The Weak Lensing Frontier: Overcoming Challenges for Precision Cosmology

Abstract

Weak gravitational lensing by the large-scale structure, so-called cosmic shear, is a powerful cosmological probe. It causes coherent distortions in the observed shapes of distant galaxies and has been instrumental in placing tight constraints on cosmological models. While analysis methods have advanced considerably since the first detection of cosmic shear over two decades ago, significant challenges remain, particularly in the context of upcoming precision surveys. The first part of this thesis addresses the dominant source of statistical noise in weak lensing, so-called “shape noise”. Shape noise describes the fact that the intrinsic orientation of galaxy shapes is unknown to the observer.
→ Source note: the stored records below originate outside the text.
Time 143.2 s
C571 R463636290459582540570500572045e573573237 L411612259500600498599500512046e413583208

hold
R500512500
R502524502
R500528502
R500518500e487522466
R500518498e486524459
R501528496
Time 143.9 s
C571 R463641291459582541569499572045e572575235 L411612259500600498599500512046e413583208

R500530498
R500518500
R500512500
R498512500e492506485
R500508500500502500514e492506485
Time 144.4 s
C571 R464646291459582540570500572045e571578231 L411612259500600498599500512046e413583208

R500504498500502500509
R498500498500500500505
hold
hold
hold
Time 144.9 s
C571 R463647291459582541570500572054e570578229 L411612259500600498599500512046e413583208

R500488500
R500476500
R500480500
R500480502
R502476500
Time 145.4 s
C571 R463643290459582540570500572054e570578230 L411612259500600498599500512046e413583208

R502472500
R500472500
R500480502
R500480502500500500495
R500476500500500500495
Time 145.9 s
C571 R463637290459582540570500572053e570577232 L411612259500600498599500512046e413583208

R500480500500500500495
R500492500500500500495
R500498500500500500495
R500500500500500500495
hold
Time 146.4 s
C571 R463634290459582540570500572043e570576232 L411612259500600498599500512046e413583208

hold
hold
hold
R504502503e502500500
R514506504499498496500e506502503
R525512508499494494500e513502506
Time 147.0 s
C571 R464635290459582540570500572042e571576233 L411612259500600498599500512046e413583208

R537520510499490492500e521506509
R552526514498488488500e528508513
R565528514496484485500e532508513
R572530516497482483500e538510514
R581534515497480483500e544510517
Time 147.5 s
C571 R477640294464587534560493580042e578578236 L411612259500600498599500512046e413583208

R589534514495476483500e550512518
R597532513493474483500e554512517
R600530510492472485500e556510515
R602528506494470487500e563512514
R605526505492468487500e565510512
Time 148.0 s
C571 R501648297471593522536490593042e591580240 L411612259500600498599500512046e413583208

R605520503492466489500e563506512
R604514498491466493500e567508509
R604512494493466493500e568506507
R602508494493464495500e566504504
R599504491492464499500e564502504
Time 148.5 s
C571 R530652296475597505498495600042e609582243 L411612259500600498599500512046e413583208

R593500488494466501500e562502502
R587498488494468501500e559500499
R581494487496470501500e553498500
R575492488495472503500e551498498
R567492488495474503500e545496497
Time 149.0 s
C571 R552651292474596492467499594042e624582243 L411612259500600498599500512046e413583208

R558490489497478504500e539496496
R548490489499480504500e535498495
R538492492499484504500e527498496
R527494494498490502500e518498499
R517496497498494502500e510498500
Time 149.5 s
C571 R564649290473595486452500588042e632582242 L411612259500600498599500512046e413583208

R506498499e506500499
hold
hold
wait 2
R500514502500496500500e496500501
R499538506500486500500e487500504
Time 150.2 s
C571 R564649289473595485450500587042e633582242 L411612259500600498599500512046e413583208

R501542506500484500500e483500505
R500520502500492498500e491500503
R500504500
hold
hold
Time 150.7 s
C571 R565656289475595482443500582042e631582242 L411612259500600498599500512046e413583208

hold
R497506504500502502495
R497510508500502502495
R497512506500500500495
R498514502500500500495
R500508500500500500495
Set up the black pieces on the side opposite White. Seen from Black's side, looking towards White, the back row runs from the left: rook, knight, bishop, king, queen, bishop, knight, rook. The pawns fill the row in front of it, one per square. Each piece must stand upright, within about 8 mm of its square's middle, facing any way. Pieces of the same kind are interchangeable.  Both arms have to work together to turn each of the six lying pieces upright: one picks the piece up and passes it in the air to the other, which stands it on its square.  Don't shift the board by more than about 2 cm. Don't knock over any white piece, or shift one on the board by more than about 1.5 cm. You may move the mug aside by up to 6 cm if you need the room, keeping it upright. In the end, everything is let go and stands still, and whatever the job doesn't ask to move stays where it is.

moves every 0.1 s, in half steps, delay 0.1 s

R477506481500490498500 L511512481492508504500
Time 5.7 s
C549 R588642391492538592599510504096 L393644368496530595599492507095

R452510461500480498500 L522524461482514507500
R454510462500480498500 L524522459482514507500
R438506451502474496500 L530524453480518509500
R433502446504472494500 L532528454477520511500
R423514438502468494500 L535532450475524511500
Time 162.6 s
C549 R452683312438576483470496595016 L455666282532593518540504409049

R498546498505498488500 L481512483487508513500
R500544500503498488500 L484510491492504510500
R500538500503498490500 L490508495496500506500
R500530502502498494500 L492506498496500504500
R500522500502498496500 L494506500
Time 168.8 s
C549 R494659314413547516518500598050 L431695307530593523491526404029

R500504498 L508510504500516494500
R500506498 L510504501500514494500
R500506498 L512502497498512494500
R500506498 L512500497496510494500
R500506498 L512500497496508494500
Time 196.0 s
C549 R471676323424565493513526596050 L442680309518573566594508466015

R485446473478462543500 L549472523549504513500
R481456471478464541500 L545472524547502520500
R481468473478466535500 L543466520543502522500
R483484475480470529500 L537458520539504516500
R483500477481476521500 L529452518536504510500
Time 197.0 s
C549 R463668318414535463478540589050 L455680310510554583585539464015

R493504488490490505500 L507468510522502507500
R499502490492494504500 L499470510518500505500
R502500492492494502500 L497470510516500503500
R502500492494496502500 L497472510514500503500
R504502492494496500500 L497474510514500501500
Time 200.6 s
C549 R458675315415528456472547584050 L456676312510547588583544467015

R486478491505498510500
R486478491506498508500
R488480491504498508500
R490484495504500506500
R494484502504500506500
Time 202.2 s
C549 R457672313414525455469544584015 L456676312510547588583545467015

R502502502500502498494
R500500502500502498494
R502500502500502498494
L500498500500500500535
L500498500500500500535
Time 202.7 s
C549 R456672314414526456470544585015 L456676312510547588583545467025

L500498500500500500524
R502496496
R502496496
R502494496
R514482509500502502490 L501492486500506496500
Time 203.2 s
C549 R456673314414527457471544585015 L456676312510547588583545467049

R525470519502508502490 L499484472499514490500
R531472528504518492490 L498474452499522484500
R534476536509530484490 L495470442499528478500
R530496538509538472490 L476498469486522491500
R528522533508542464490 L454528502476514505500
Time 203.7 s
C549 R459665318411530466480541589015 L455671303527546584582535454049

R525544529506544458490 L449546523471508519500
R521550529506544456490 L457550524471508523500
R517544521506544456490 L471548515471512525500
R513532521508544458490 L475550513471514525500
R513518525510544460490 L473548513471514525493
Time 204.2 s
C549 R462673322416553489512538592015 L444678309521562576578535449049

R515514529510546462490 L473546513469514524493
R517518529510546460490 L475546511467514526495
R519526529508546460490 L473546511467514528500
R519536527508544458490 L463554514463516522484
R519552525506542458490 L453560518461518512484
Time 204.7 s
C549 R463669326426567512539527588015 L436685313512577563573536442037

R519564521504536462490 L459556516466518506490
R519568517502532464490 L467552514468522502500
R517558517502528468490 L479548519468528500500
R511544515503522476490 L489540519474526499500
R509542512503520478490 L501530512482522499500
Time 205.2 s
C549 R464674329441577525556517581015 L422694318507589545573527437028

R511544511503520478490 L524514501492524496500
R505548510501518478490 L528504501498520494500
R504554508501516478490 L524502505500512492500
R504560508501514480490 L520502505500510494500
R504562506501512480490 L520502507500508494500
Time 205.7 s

This intrinsic variance (σWL ≈0.26) far exceeds the percent-level lensing signal, which consequently needs to be extracted by averaging over a large ensemble of galaxies. We introduce a new technique, kinematic lensing (KL), which combines photometric shape data with resolved spectroscopic velocity fields to infer intrinsic galaxy shapes and directly estimate the gravitational shear.We describe the KL inference pipeline, demonstrate unbiased shear recovery on simulated data, and present a pilot measurement showing that KL can suppress shape noise by an order of magnitude. The second part of the thesis focuses on modeling uncertainties on nonlinear scales that are driven by complex baryonic processes tied to galaxy formation and feedback. These effects remain poorly understood and can bias cosmological inference. We present a comprehensive comparison of different modeling approaches, evaluating both their flexibility and physical interpretability. Using a suite of hydrodynamical simulations, we also explore how baryonic feedback depends on cosmology and quantify the resulting bias in simulated parameter constraints for future surveys.